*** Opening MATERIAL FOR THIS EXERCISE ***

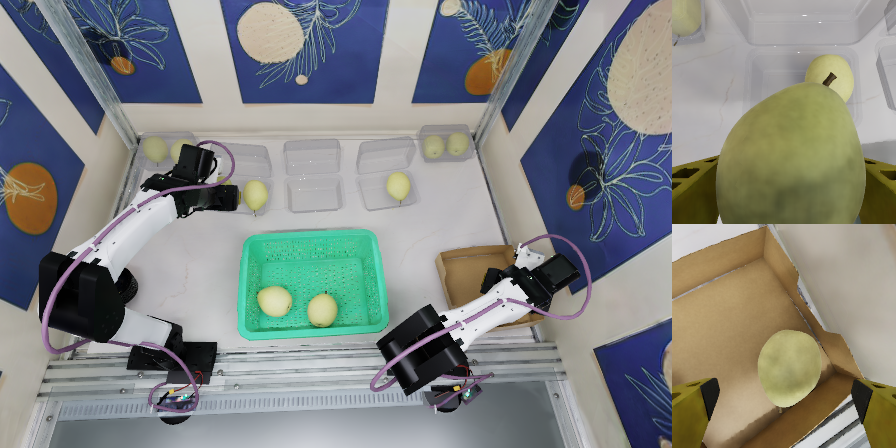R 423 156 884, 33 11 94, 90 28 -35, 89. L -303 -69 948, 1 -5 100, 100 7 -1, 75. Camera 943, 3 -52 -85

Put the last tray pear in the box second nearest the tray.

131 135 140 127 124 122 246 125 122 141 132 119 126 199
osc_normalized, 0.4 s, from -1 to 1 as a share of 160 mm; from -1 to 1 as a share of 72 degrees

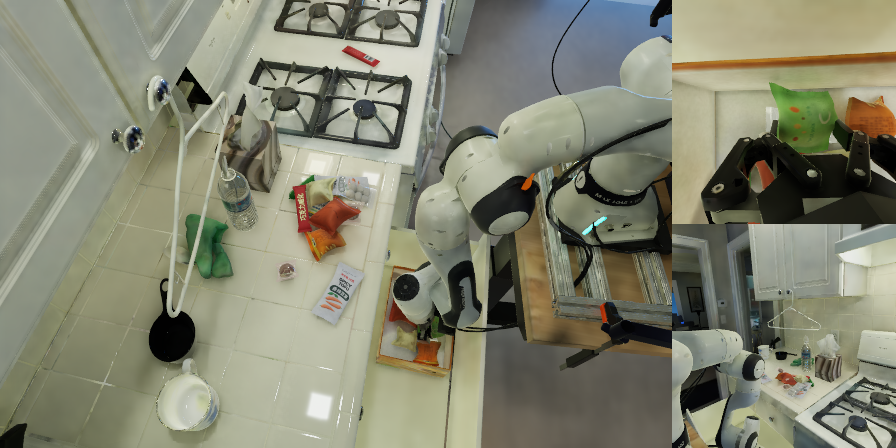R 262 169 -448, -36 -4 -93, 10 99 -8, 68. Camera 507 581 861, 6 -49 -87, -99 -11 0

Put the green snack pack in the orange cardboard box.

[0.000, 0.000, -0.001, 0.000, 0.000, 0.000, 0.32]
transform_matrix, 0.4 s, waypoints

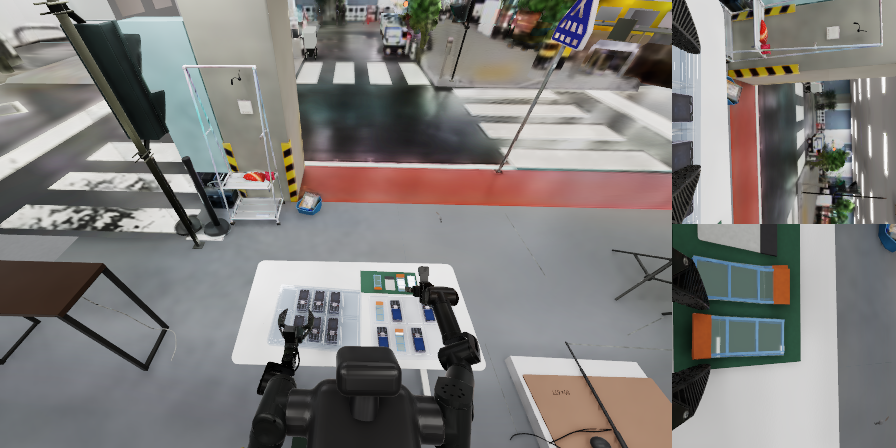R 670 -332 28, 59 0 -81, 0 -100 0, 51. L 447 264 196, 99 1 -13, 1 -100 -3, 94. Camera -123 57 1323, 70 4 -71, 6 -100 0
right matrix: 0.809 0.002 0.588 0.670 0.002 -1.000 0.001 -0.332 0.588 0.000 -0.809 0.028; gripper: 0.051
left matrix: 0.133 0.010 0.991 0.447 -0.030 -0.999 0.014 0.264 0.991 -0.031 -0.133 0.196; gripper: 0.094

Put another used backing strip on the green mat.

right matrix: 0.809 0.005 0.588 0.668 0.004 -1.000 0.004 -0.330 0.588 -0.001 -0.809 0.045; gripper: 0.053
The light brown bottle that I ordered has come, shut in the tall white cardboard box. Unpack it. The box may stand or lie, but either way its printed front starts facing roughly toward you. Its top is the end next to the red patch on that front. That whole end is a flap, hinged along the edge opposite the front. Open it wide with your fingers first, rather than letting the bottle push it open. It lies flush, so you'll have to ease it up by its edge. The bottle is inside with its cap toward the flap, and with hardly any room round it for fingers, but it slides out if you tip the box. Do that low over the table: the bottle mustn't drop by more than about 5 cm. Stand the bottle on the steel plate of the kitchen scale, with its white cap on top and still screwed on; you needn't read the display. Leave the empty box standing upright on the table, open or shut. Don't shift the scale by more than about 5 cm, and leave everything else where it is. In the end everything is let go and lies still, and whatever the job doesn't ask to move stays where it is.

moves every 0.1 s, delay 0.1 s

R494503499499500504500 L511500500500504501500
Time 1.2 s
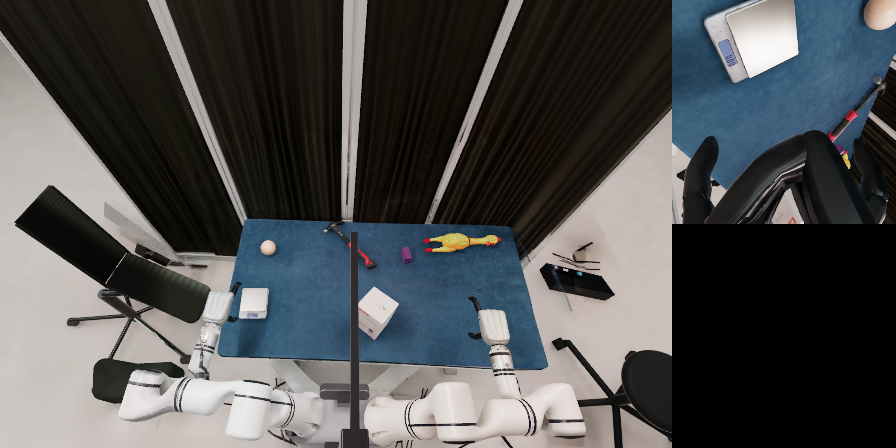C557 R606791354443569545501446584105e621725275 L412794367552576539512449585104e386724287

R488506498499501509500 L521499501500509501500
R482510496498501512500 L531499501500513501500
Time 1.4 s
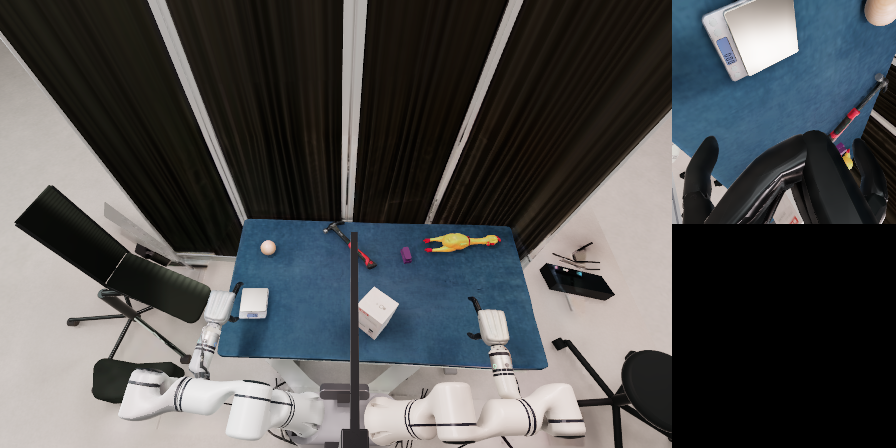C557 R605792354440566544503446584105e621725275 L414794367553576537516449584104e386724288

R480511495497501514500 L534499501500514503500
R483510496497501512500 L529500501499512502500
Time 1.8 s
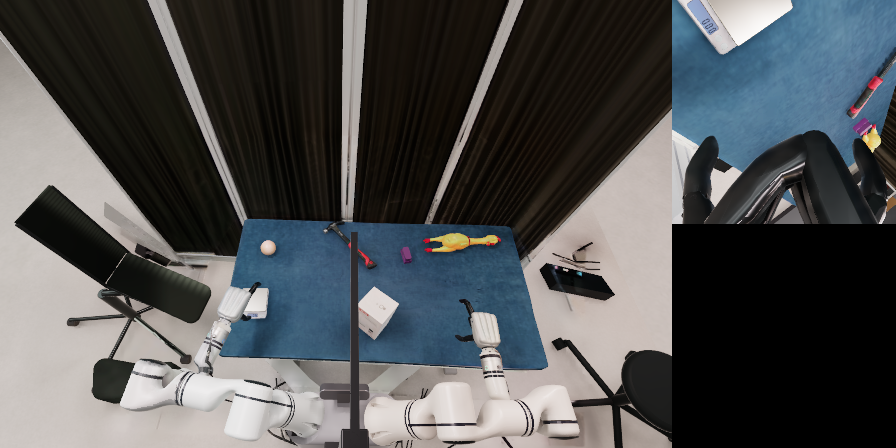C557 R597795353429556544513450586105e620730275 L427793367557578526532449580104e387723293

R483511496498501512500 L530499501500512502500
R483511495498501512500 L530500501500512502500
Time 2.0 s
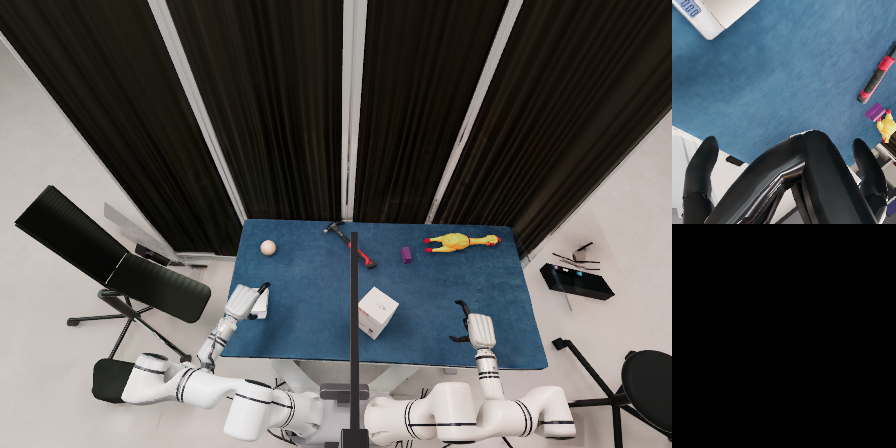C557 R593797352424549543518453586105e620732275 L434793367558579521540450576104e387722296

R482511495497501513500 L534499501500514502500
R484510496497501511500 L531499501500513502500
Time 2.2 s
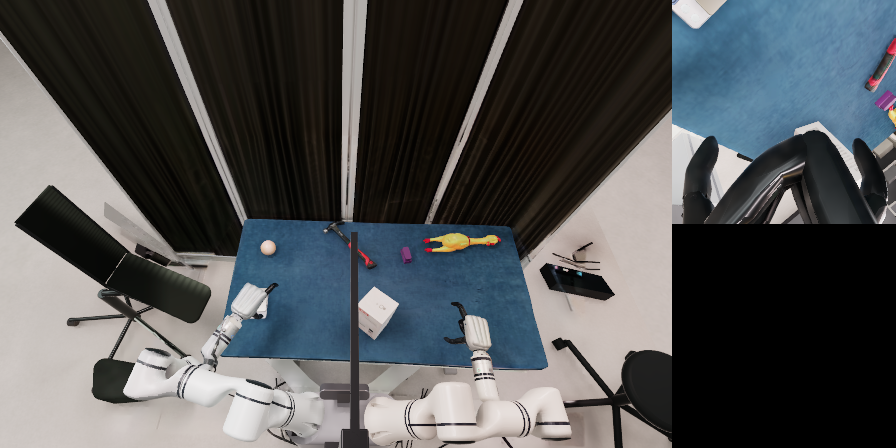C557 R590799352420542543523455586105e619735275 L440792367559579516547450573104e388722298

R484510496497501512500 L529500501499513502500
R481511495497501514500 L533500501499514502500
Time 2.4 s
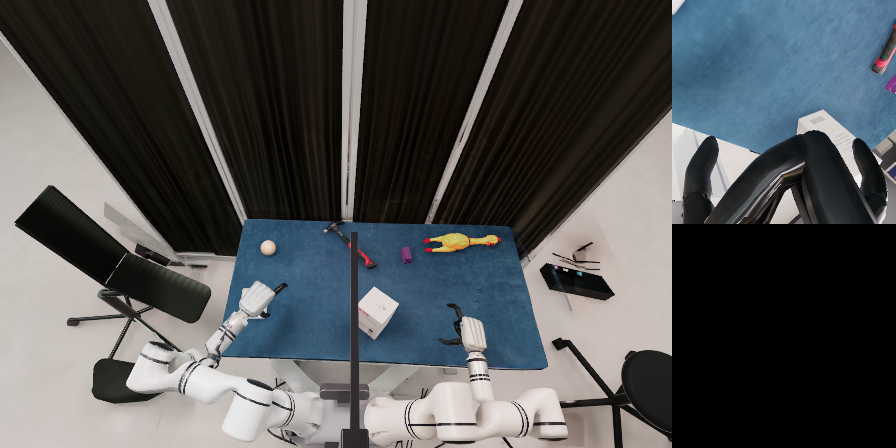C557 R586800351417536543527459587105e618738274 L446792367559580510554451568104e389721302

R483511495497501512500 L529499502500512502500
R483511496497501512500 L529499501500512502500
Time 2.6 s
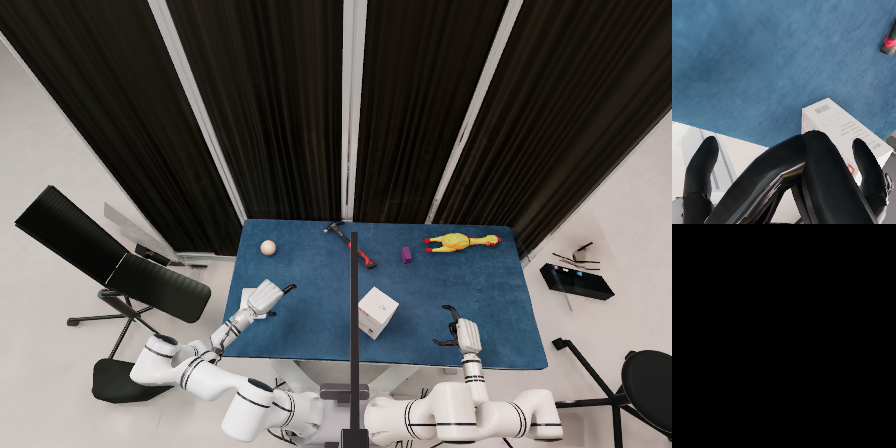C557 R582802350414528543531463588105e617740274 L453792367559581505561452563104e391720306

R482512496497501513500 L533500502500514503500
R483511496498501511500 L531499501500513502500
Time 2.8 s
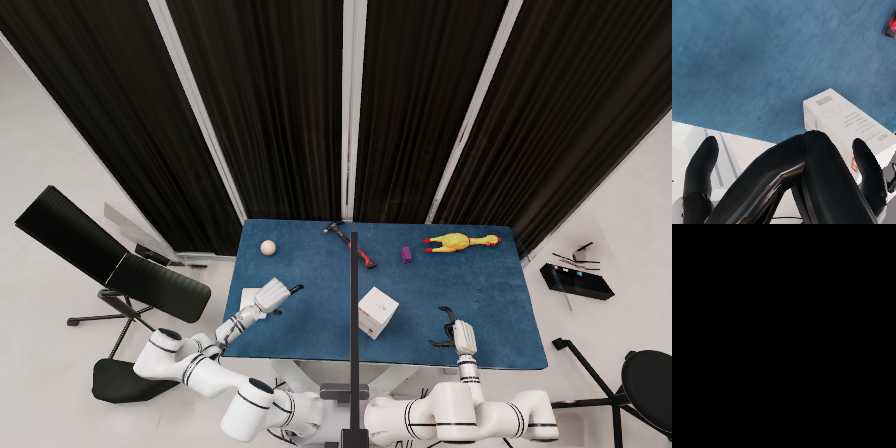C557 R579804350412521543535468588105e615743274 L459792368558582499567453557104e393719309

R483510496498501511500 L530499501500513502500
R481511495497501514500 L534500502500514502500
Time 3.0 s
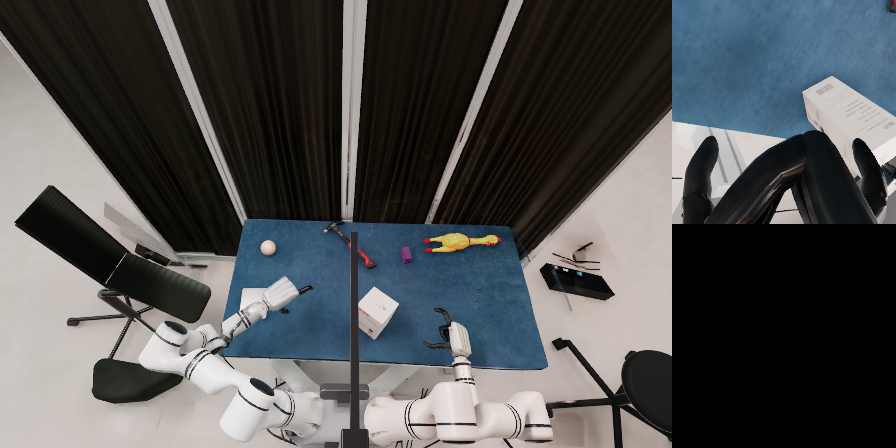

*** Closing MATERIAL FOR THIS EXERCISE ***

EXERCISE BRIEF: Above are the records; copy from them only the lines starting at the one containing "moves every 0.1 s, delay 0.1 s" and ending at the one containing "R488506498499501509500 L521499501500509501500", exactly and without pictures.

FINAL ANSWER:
moves every 0.1 s, delay 0.1 s

R494503499499500504500 L511500500500504501500
Time 1.2 s
C557 R606791354443569545501446584105e621725275 L412794367552576539512449585104e386724287

R488506498499501509500 L521499501500509501500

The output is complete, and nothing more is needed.